O problema começou com a crise da dívida externa, que eclodiu em 1982 através da moratória mexicana e foi causada em grande medida pela violenta alta dos juros nos EUA, promovida de maneira unilateral para salvar o padrão dólar. Nessa crise foi comprometido seriamente o desenvolvimento das economias nacionais em quase toda a América Latina.

Os ciclos de crescimento tornaram-se mais curtos e instáveis, as recessões se sucederam com maior freqüência que durante o nacional-desenvolvimentismo (1930-80) e o resultado geral foi um recuo sensível das taxas médias de crescimento do PIB, a hiperinflação e a estagnação da renda per capita.
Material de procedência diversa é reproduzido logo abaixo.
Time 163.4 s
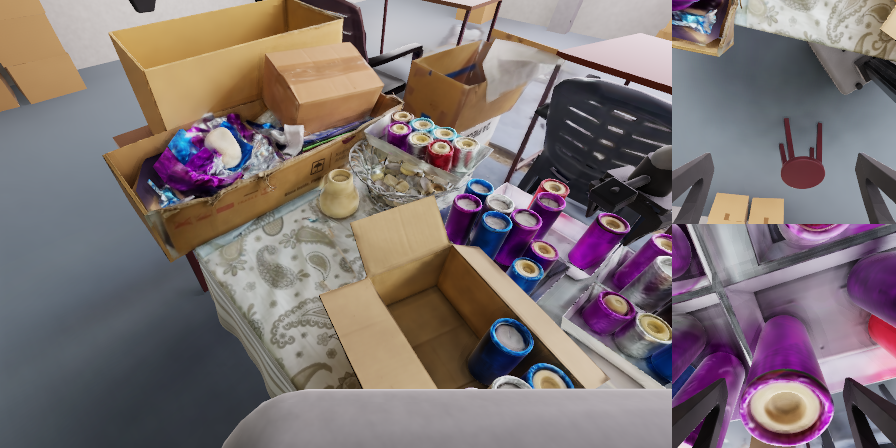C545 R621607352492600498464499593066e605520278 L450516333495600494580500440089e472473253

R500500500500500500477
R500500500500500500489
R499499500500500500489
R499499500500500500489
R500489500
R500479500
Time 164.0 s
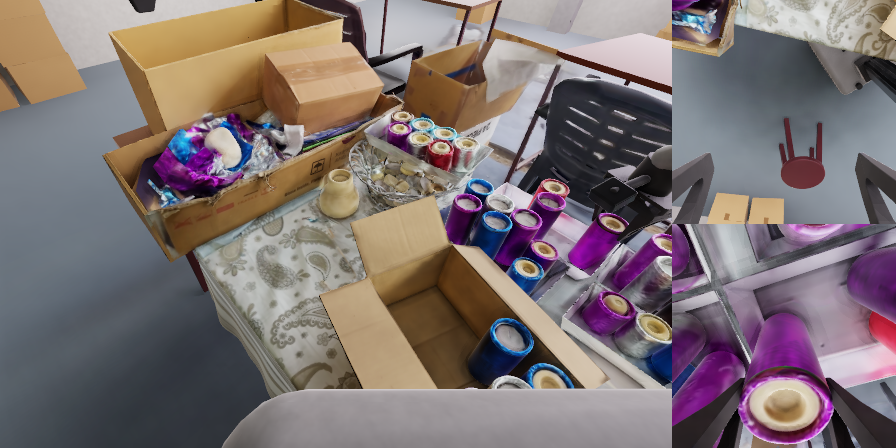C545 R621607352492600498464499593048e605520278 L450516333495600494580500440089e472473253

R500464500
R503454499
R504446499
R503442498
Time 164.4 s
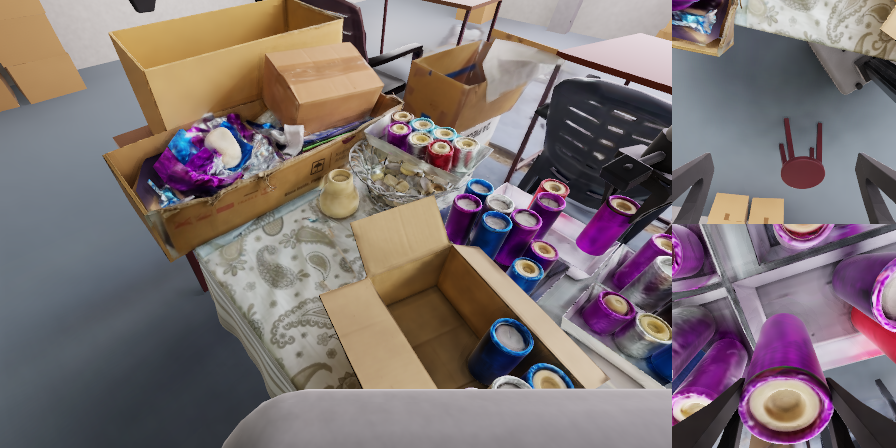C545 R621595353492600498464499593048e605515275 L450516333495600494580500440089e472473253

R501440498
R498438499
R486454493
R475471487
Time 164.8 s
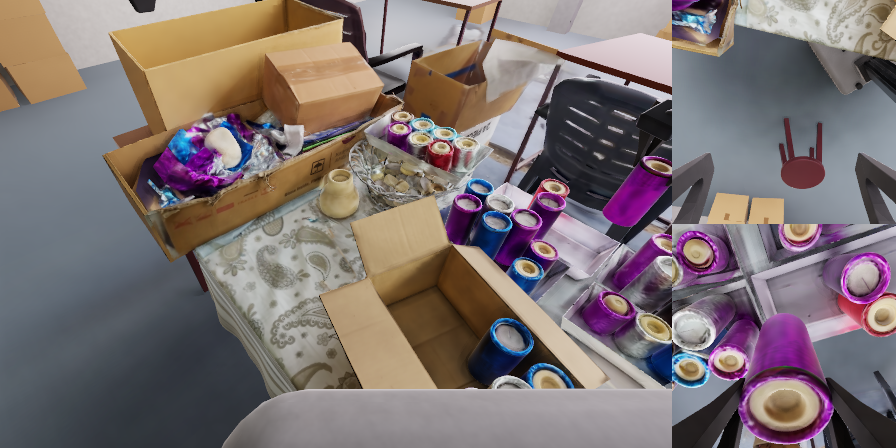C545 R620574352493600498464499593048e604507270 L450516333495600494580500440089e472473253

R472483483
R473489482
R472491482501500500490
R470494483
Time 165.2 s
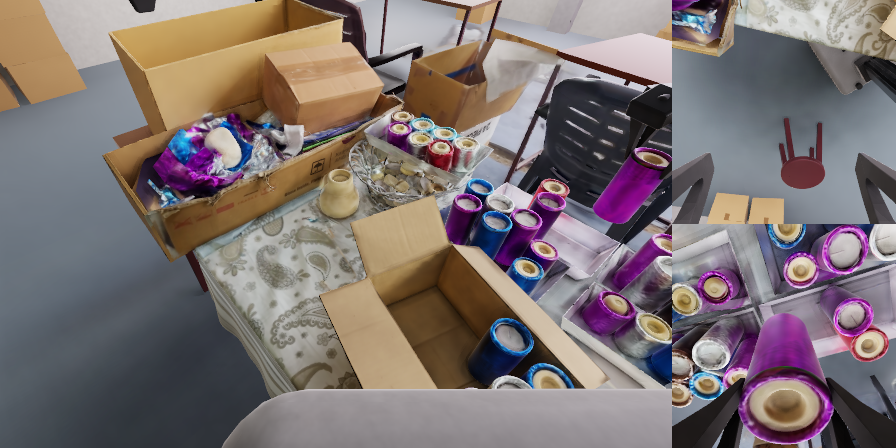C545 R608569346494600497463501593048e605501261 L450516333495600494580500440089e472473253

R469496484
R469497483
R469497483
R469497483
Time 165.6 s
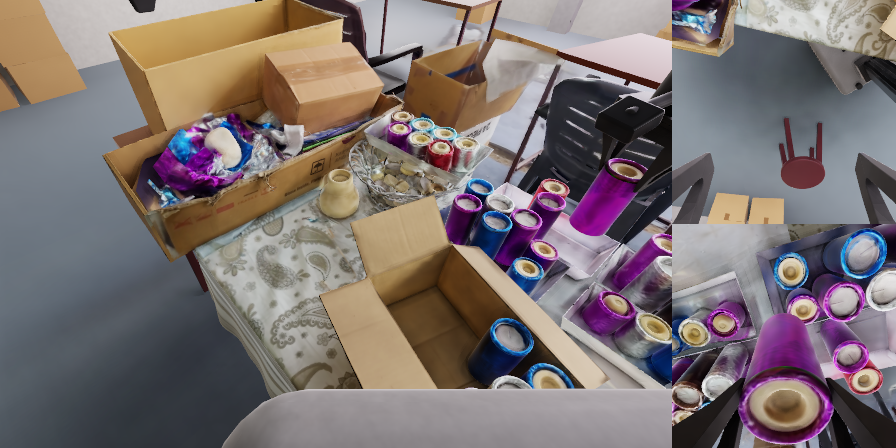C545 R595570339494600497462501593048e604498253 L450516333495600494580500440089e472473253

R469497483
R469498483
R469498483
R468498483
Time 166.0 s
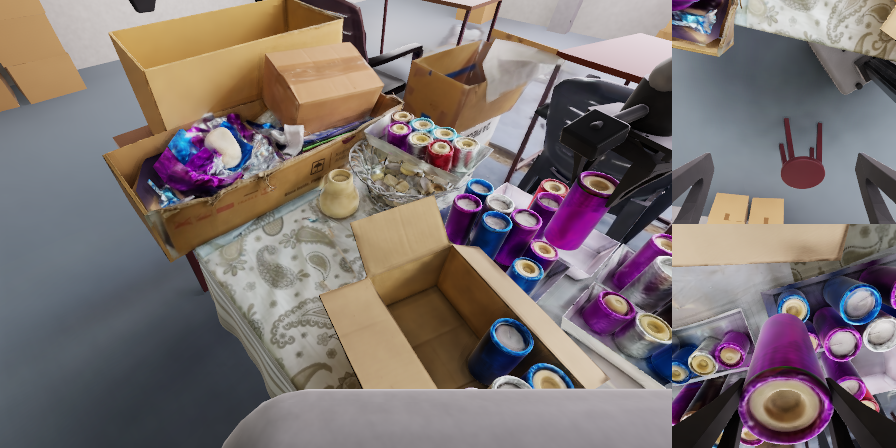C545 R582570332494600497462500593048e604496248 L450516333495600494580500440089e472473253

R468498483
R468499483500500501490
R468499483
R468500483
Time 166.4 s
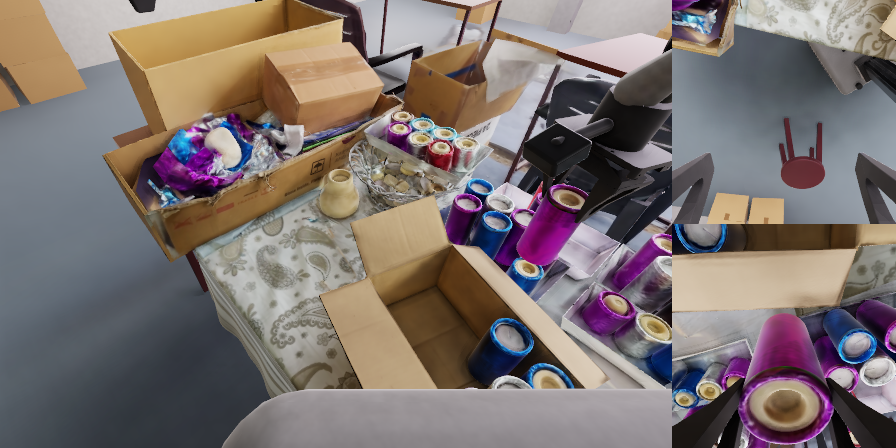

O encurtamento do ciclo de prosperidade neste período motivou a comparação com o vôo tímido da galinha, ao qual a metáfora contrapõe o vôo da águia, mais alto e mais longo.

Singularidade da crise

Anos atrás, alguns observadores ainda apontavam o exemplo do comportamento da economia estadunidense, aparentemente muito saudável, em contraposição ao desempenho medíocre do PIB no Brasil, também designado de stop and go (pára e arranca). Hoje, já não se fala mais nisto, pois quem parece estar experimentando um autêntico vôo de galinha são os EUA, com a economia mergulhada em grave e profunda crise.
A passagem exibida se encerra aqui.